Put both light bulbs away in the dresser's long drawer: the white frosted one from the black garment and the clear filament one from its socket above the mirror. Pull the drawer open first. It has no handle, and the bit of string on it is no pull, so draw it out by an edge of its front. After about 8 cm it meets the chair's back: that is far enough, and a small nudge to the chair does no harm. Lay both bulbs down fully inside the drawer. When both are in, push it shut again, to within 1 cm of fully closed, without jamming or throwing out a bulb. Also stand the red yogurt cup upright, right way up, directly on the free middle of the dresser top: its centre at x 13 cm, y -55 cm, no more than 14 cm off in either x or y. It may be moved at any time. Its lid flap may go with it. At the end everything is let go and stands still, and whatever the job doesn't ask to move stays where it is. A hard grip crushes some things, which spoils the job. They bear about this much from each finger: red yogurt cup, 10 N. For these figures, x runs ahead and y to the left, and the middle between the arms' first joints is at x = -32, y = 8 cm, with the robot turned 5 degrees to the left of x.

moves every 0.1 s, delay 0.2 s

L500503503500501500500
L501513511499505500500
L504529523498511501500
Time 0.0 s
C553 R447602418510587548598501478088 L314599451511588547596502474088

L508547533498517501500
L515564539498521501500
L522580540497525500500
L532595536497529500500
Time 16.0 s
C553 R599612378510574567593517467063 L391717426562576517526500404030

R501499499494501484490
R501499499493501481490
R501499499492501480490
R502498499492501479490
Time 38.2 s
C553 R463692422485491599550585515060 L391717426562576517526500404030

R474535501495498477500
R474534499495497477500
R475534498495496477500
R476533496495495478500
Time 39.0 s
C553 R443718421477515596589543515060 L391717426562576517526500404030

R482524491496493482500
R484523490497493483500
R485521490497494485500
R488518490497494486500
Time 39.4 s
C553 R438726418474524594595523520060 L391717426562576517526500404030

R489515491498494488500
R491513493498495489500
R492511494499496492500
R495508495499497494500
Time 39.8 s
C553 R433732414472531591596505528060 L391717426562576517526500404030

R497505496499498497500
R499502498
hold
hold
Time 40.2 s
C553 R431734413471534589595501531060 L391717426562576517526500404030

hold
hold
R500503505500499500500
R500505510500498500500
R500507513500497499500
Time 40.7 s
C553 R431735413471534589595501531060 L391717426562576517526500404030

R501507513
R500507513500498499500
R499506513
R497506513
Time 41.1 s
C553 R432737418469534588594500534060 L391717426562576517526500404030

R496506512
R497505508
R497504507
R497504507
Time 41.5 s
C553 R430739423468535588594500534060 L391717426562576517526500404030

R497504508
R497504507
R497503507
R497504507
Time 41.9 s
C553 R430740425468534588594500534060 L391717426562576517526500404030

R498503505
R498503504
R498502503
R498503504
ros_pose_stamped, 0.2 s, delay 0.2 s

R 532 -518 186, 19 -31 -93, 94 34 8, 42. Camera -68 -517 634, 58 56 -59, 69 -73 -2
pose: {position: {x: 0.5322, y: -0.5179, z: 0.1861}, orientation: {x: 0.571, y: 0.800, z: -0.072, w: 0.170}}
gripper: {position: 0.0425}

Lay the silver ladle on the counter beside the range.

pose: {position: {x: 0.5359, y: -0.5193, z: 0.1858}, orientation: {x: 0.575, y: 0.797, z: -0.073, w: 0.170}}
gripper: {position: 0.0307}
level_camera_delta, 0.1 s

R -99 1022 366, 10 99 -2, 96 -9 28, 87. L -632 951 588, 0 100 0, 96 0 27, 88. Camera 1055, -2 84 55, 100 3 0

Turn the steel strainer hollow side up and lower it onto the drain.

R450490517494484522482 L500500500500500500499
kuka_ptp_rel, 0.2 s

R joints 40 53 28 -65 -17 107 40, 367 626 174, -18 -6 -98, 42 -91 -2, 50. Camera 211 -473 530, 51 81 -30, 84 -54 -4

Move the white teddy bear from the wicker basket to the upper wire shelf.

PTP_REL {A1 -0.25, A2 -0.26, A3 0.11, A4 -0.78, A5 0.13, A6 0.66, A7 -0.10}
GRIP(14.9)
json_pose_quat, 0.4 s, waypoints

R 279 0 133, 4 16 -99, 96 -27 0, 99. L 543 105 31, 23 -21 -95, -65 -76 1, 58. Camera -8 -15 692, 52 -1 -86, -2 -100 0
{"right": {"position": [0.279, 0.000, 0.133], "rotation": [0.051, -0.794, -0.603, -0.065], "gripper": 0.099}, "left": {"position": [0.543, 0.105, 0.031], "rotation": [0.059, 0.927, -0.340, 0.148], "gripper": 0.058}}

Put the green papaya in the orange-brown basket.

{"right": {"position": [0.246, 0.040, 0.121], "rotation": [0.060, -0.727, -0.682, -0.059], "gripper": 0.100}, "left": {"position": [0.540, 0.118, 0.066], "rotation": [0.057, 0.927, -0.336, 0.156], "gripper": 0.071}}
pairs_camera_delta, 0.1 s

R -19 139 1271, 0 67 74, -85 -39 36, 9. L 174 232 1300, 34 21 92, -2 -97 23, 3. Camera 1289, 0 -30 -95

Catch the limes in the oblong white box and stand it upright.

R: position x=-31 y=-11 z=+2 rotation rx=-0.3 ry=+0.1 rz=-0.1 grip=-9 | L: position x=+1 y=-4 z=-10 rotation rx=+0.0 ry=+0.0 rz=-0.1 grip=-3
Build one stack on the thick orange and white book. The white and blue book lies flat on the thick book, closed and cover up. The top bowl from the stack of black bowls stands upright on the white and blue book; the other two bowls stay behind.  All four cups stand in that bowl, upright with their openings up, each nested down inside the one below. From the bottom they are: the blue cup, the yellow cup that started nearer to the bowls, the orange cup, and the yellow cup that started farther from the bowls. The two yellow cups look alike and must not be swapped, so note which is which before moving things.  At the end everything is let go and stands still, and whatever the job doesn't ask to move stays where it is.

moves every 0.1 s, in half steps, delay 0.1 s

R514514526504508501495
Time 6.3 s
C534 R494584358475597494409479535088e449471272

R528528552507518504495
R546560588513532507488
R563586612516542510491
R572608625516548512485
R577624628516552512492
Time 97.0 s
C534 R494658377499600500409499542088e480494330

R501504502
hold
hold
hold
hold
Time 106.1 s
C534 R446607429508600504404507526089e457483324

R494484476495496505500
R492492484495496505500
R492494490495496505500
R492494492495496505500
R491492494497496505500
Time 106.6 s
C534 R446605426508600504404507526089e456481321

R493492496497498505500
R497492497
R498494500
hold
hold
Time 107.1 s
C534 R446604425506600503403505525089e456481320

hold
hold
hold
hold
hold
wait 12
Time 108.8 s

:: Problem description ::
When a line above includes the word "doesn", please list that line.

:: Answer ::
Put both light bulbs away in the dresser's long drawer: the white frosted one from the black garment and the clear filament one from its socket above the mirror. Pull the drawer open first. It has no handle, and the bit of string on it is no pull, so draw it out by an edge of its front. After about 8 cm it meets the chair's back: that is far enough, and a small nudge to the chair does no harm. Lay both bulbs down fully inside the drawer. When both are in, push it shut again, to within 1 cm of fully closed, without jamming or throwing out a bulb. Also stand the red yogurt cup upright, right way up, directly on the free middle of the dresser top: its centre at x 13 cm, y -55 cm, no more than 14 cm off in either x or y. It may be moved at any time. Its lid flap may go with it. At the end everything is let go and stands still, and whatever the job doesn't ask to move stays where it is. A hard grip crushes some things, which spoils the job. They bear about this much from each finger: red yogurt cup, 10 N. For these figures, x runs ahead and y to the left, and the middle between the arms' first joints is at x = -32, y = 8 cm, with the robot turned 5 degrees to the left of x.
Build one stack on the thick orange and white book. The white and blue book lies flat on the thick book, closed and cover up. The top bowl from the stack of black bowls stands upright on the white and blue book; the other two bowls stay behind.  All four cups stand in that bowl, upright with their openings up, each nested down inside the one below. From the bottom they are: the blue cup, the yellow cup that started nearer to the bowls, the orange cup, and the yellow cup that started farther from the bowls. The two yellow cups look alike and must not be swapped, so note which is which before moving things.  At the end everything is let go and stands still, and whatever the job doesn't ask to move stays where it is.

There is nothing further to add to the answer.